Die Abwärtskompatibilität der Xbox One wird auch regelmäßig in Vergleichen runtergeredet - ansonsten als positives Feature wahrgenommen.
Sorry aber du machst dir das etwas zu einfach. Die Zeit zur X360 und PS3 war eine andere als heute. Es gab gerade von den Sonyanhänger immer die Tatsache, das sich mit ausreichender Erfahrung auf der PS3 sich grafisch bessere Spiele entwickeln lassen. Bloß das ganze kam dank der Hardwarearchitektur viel zu spät. Also ich fand die Unschärfe bei GTA4 ein Grauß umso erstaunter war ich wie gut GTA5 am Ende der Konsolengeneration aussah. Wenn man die gleiche Kernzielgruppe erreichen möchte werden solche Vergleiche nicht aufhören. Ich finde es zum Beispiel aber auch nicht gut fürs Onlinegaming über das PSN jetzt zu zahlen. Und ich mache das auch nicht. Also ich finde es als PSler alles andere als okey, es ist mir nur nicht wichtig, da ich ausschließlich Singeplayerspieler bin. Das mit VR ist klar warum, weil es hier wirklich mehr Sinn macht.
just_Edu schrieb am
Das ganze Konzept scheint interessant. Hoffentlich bewahrheiten sich noch die Regionlockfree Gerüchte.
Antiidiotika schrieb am
Ich sehe da irgendwie arg schwarz für die Kiste. :-/
Ewiges Glaskugeln und Hypen im Vorfeld generien eine riesige Erwartungsblase, dass allein ist schon schwer zu erfüllen.
Dazu aber ein stationärer Handheld, der eigentlich eine Konsole sein möchte, irgendwo in die Tabletsparte schlägt.

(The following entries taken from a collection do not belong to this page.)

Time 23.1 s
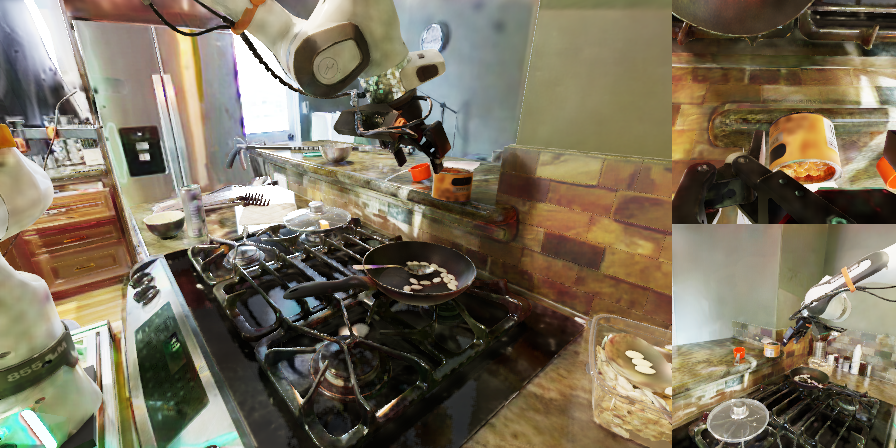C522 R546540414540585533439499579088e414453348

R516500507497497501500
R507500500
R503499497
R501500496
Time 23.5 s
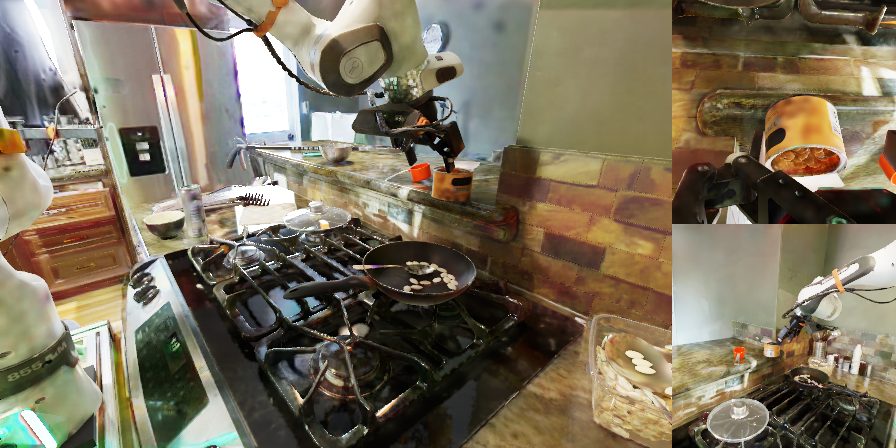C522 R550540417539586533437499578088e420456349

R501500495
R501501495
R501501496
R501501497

Aber insgesamt stark auf Mobilen Multiplayer setzt. Mmmh. :-/
Sind wir ehrlich, im Mobilen Betrieb wird es ohne aktive Kühlung schwierig ein Konsolen-/PC-Spiel zu stemmen. Selbst wenn die Technik das Spiel stark runterregelt. Außerdem, wie soll längere Zeit gespielt werden können, eine Playstation 4 hat etwa 100 W Leistungsaufnahme, das ist einerseits eine große Temperaturentwicklung, andererseits ein starker Akkufresser.
Zudem seh ich bei Nintendo irgendwie keine Konstante. Der N64 setzt anständige Optik aber auf teure Module, der GC setzt auf fisherprice Optik und Mini CD, obwohl gerade DVDs auf dem Vormarsch sind. Die Wii setzt auf Bewegungssteuerung, hat aber Probleme mit dem guten Nachschub und die WiiU versucht es mit Second Screen. Mag zwar sein, dass das irgendwo immer den Anschein von Innovativität hat, aber bsp. Sony und MS bauen ihre Komponenten weiter aus und entwicklen sie weiter oder nehmen sich zumindest in gewisser Weise den Kunden an.
Ich sehe dank ARM-Architektur, dem irgendwann unübersichtlichen Steckprinzip und den Nintendo-verstaubt-typischen Problemen eine harte Zukunft.